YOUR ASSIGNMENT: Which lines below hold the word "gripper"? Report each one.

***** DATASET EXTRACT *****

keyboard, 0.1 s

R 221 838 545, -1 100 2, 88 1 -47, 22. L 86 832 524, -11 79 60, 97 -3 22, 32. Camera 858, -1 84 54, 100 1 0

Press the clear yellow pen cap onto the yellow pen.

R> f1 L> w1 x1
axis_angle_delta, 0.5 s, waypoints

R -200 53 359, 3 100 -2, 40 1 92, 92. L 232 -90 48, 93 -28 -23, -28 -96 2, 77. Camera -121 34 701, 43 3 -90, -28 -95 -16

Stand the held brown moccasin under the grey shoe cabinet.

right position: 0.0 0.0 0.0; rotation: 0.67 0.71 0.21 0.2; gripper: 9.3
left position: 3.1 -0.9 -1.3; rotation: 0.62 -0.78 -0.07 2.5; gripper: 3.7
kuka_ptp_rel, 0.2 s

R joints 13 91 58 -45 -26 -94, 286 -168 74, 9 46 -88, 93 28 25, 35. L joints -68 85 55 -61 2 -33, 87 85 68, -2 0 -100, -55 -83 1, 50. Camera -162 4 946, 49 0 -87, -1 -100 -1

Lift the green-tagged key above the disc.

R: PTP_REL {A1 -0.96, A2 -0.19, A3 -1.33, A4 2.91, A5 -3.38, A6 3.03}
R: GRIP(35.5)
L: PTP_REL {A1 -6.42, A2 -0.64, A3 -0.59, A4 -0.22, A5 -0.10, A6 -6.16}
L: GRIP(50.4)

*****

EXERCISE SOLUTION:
right position: 0.0 0.0 0.0; rotation: 0.67 0.71 0.21 0.2; gripper: 9.3
left position: 3.1 -0.9 -1.3; rotation: 0.62 -0.78 -0.07 2.5; gripper: 3.7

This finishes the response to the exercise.